2 GW of Nickel-Zinc Batteries Deployed in Data Centers: Why This Milestone Matters More Than It Sounds
ZincFive just passed 2 gigawatts of nickel-zinc battery power delivered or contracted globally. That number deserves context: a typical nuclear power plant generates about 1 GW. ZincFive has now matched two nuclear plants’ worth of immediate power capacity — in batteries small enough to fit inside data center aisles.
The milestone is significant not because 2 GW is a magic number, but because it represents a crossing of the commercial adoption threshold for nickel-zinc chemistry in a market that’s been dominated by lead-acid and lithium-ion for decades.
Why Nickel-Zinc Is Winning in Data Centers
Data center backup power is a notoriously conservative market. Operators have used lead-acid batteries for decades because they’re well-understood, inexpensive per kWh, and have a mature service ecosystem. The inertia against switching is real.

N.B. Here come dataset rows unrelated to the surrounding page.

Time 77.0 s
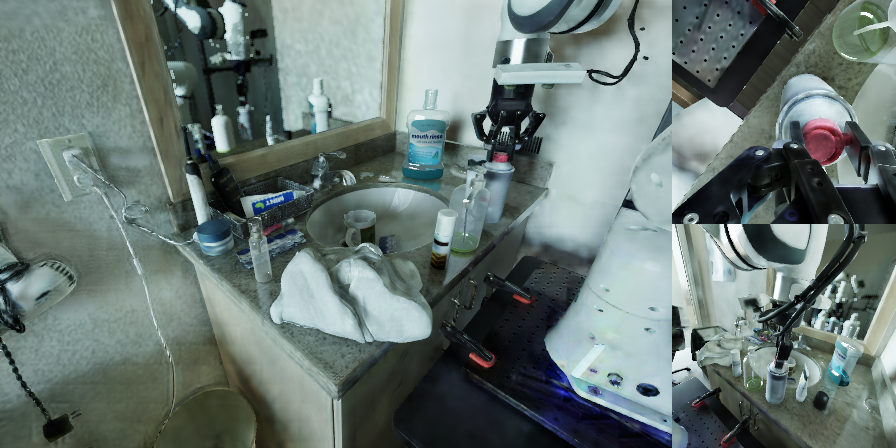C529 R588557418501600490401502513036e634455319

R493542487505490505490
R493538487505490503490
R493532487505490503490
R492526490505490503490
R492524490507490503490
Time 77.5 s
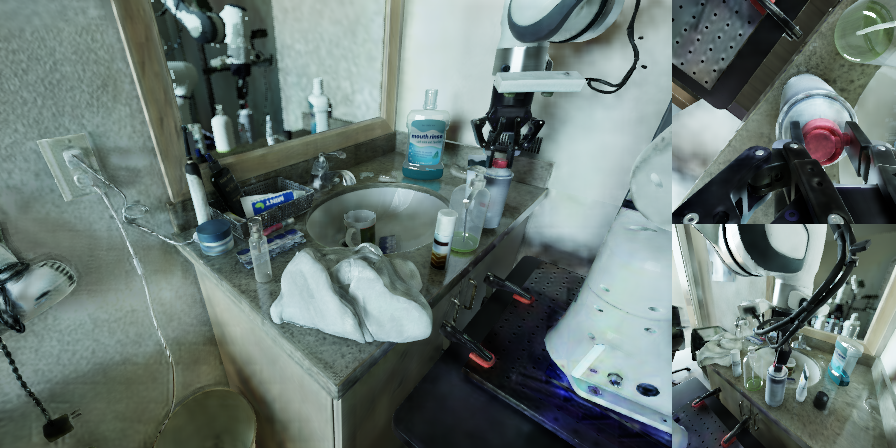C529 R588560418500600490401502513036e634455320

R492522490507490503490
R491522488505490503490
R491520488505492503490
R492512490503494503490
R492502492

Nickel-zinc is gaining ground for several reasons that matter in data center environments:
- High power density — smaller footprint per kW than lead-acid
- No thermal runaway risk — unlike lithium-ion, NiZn doesn’t enter thermal runaway, which is a critical safety advantage in densely packed data halls
- Lower lifecycle emissions — meaningful as hyperscalers face ESG pressure
- Patented chemistry — ZincFive holds the key IP in this space, which has kept competitors at bay
The AI Dynamic Power Problem
The AI infrastructure buildout is changing backup power calculus. GPU clusters under heavy load can draw enormous instantaneous power — and data centers need backup systems that can respond in milliseconds, not seconds. ZincFive’s BC Series, including the BC 2 AI battery cabinet, is explicitly designed for both traditional backup requirements and AI-driven dynamic power environments.
The recently announced NiZn Retrofit Kit extends these benefits to brownfield deployments — allowing operators to upgrade existing lead-acid systems within the same cabinet footprint, reducing cost, complexity, and disruption. This is a strategic acknowledgment that most data center capacity being deployed today is retrofitting existing facilities, not greenfield builds.

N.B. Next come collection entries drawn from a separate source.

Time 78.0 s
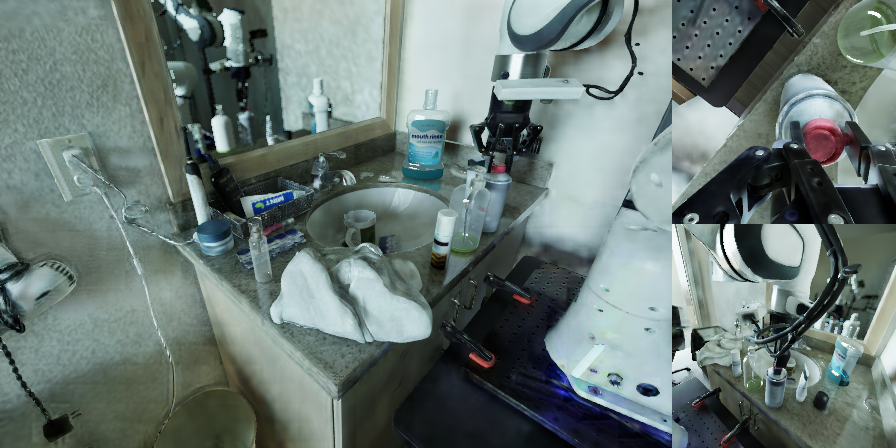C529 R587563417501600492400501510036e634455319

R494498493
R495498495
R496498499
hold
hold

What 2 GW Says About the Technology’s Trajectory
ZincFive’s CEO Tod Higinbotham said: “Surpassing 2 gigawatts reflects both the performance of our technology and the confidence our customers place in it.” The framing is deliberate: this isn’t a research milestone, it’s a commercial deployment milestone. The customers deploying NiZn at scale include data center operators who have run their own qualification processes and made procurement decisions.
The company has been recognized by TIME as one of America’s and the World’s Top GreenTech Companies, won an Edison Award for Resilient and Sustainable Solutions, and CleanTech Breakthrough’s Overall Innovation of the Year Award. These are third-party validations of a commercial track record, not just a technology promise.
What This Means for Passive Component Suppliers
As NiZn adoption scales in data centers, the supporting power electronics — inverters, rectifiers, PDUs, and backup UPS systems — will all require passive components optimized for high-current, high-frequency, and high-reliability operation. The battery chemistry is changing, but the capacitor and inductor demands downstream are not going away. They’re scaling.